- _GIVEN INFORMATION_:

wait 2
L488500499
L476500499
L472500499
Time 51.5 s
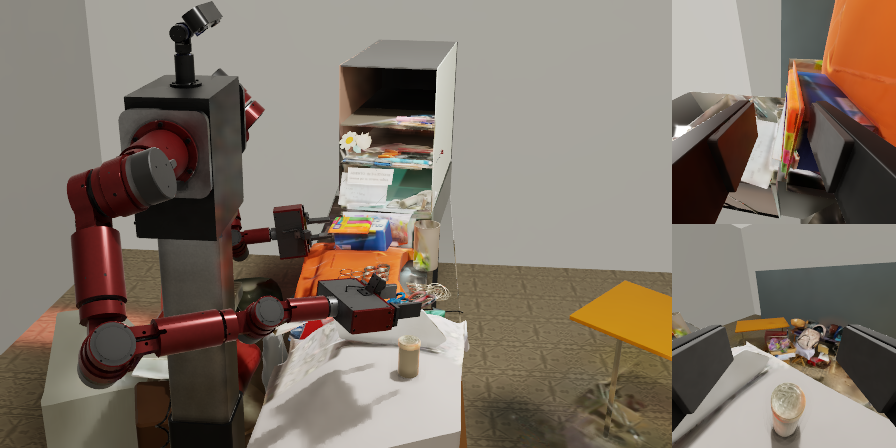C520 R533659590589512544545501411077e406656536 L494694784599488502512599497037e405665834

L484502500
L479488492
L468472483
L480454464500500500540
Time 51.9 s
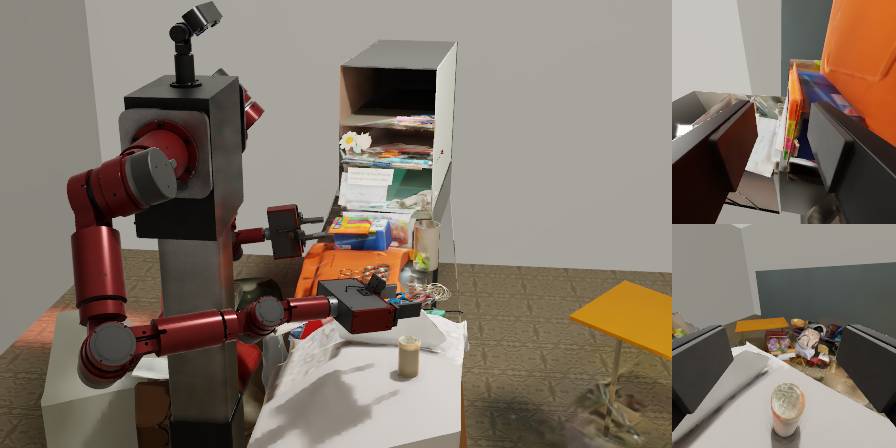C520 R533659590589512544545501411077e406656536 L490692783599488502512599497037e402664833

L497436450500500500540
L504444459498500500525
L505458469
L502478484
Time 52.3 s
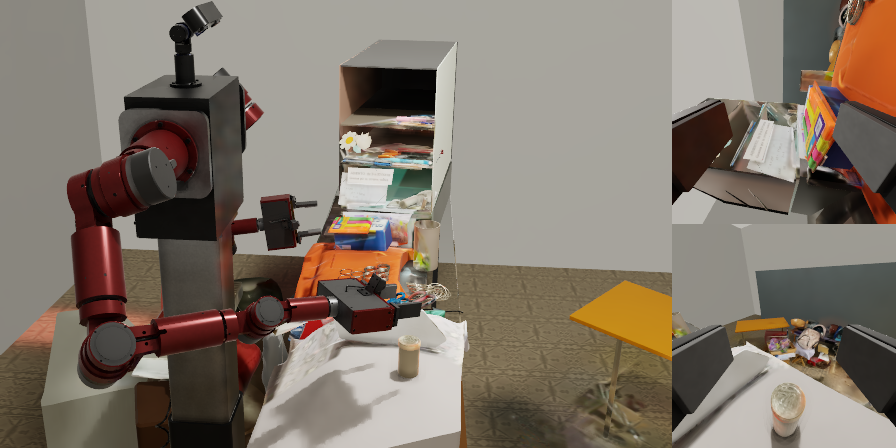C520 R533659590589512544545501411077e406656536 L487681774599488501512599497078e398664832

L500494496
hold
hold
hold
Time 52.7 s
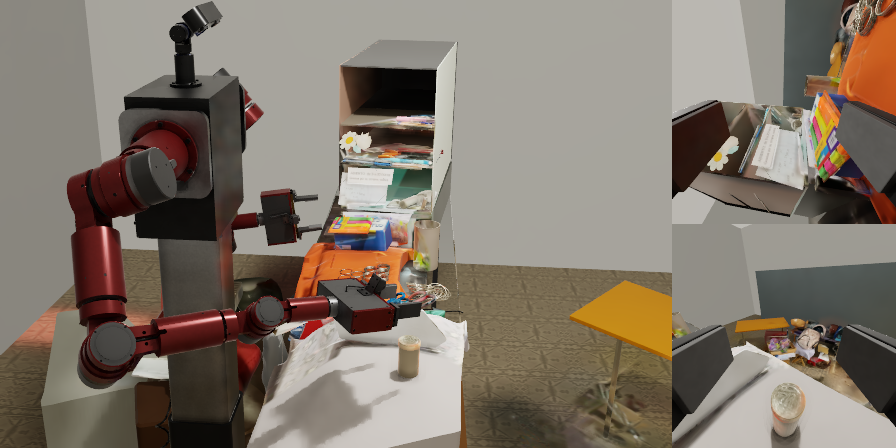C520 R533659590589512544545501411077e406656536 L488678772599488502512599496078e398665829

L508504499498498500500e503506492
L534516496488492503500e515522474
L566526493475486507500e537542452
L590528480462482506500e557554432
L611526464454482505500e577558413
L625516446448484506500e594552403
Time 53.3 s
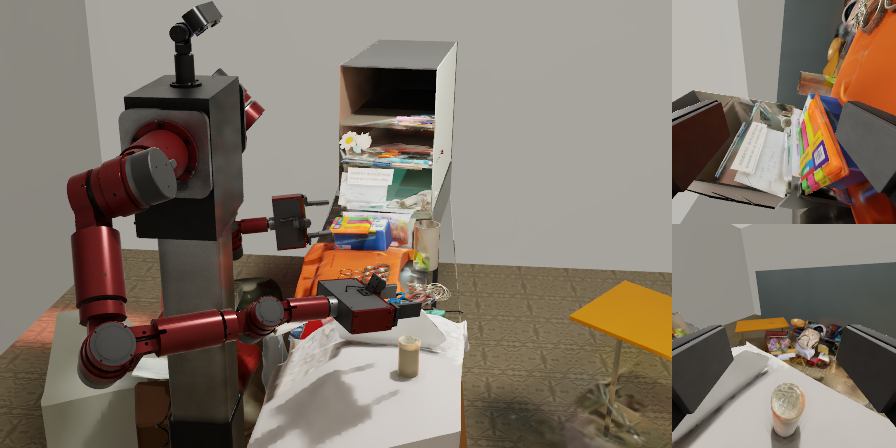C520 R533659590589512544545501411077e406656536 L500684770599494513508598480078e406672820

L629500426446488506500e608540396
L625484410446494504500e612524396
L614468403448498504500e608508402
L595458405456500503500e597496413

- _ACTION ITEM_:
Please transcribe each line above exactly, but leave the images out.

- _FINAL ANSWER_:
wait 2
L488500499
L476500499
L472500499
Time 51.5 s
C520 R533659590589512544545501411077e406656536 L494694784599488502512599497037e405665834

L484502500
L479488492
L468472483
L480454464500500500540
Time 51.9 s
C520 R533659590589512544545501411077e406656536 L490692783599488502512599497037e402664833

L497436450500500500540
L504444459498500500525
L505458469
L502478484
Time 52.3 s
C520 R533659590589512544545501411077e406656536 L487681774599488501512599497078e398664832

L500494496
hold
hold
hold
Time 52.7 s
C520 R533659590589512544545501411077e406656536 L488678772599488502512599496078e398665829

L508504499498498500500e503506492
L534516496488492503500e515522474
L566526493475486507500e537542452
L590528480462482506500e557554432
L611526464454482505500e577558413
L625516446448484506500e594552403
Time 53.3 s
C520 R533659590589512544545501411077e406656536 L500684770599494513508598480078e406672820

L629500426446488506500e608540396
L625484410446494504500e612524396
L614468403448498504500e608508402
L595458405456500503500e597496413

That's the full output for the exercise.